Face à cela, messieurs les ministres, les réponses du Gouvernement sont bien légères. Certes, vous vous êtes donné dans le plan de cohésion sociale un objectif de 500 000 logements sociaux. Mais on sait déjà, et vous les premiers, messieurs les ministres, que les crédits programmés sont loin d'être tous destinés à être engagés un jour.
Surtout, vos déclarations cachent mal vos intentions. La construction de logements sociaux est élevée au rang d'« engagement national » et partout affichée comme une priorité ; en réalité, c'est le désengagement de l'État que vous organisez.
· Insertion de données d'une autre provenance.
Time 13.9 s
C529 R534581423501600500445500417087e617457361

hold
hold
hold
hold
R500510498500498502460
Peut-on affirmer faire du logement social une priorité nationale lorsqu'on laisse 140 villes enfreindre en toute impunité leur obligation de construire 20 % de logements sociaux ?
Vous souhaitez donner la priorité au logement social et, dans le même temps, vous maintenez des mécanismes d'incitation qui laissent tout loisir aux élus locaux les moins généreux de réaliser uniquement des logements intermédiaires, certes classés dans le secteur social, mais qui bénéficient aux demandeurs les plus favorisés.
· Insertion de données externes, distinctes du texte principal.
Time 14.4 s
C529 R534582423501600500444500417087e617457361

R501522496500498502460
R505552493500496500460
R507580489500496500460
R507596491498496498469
Comment défendre l'idée que le logement social est une priorité lorsque l'on maintient l'amortissement Robien, dont tout le monde reconnaît que les contreparties sociales sont bien minces et qu'il ne répond pas aux attentes de nos concitoyens les plus démunis ?
Messieurs les ministres, ce projet de loi n'impose aucune dépense supplémentaire à l'État. Le Gouvernement a annoncé qu'il céderait les terrains de l'État avec une décote de 25 %, ce qui correspond à la hausse du prix des terrains en un an... C'est donc l'objectif de valorisation du patrimoine de l'État qui est mis en oeuvre, non une véritable réponse qui permettrait à bon nombre de communes de supporter le coût de la réalisation des logements sociaux.
Ce désengagement est d'ailleurs confirmé par le retrait de l'État du financement des fonds de solidarité pour le logement. C'est probablement cette austérité qui bloque également toute revalorisation des aides personnelles au logement et qui a motivé que le seuil de non-versement soit porté de 13 euros à 24 euros.
On le voit bien, votre politique du logement n'est pas aussi sociale que vous le prétendez et n'est en aucun cas à la hauteur de la réponse attendue par l'immense majorité des Françaises et des Français.
Pour autant, des solutions existent, messieurs les ministres : nous en avons formulé 38 à travers l'excellente proposition de loi déposée au nom du groupe socialiste par notre collègue Thierry Repentin.
Ces propositions, qui forment un plan d'ensemble cohérent, apportent des réponses concrètes.
Face aux municipalités récalcitrantes, qui refusent de s'engager à atteindre leur objectif de 20 % de logements sociaux, nous proposons de multiplier par cinq le montant des sanctions applicables.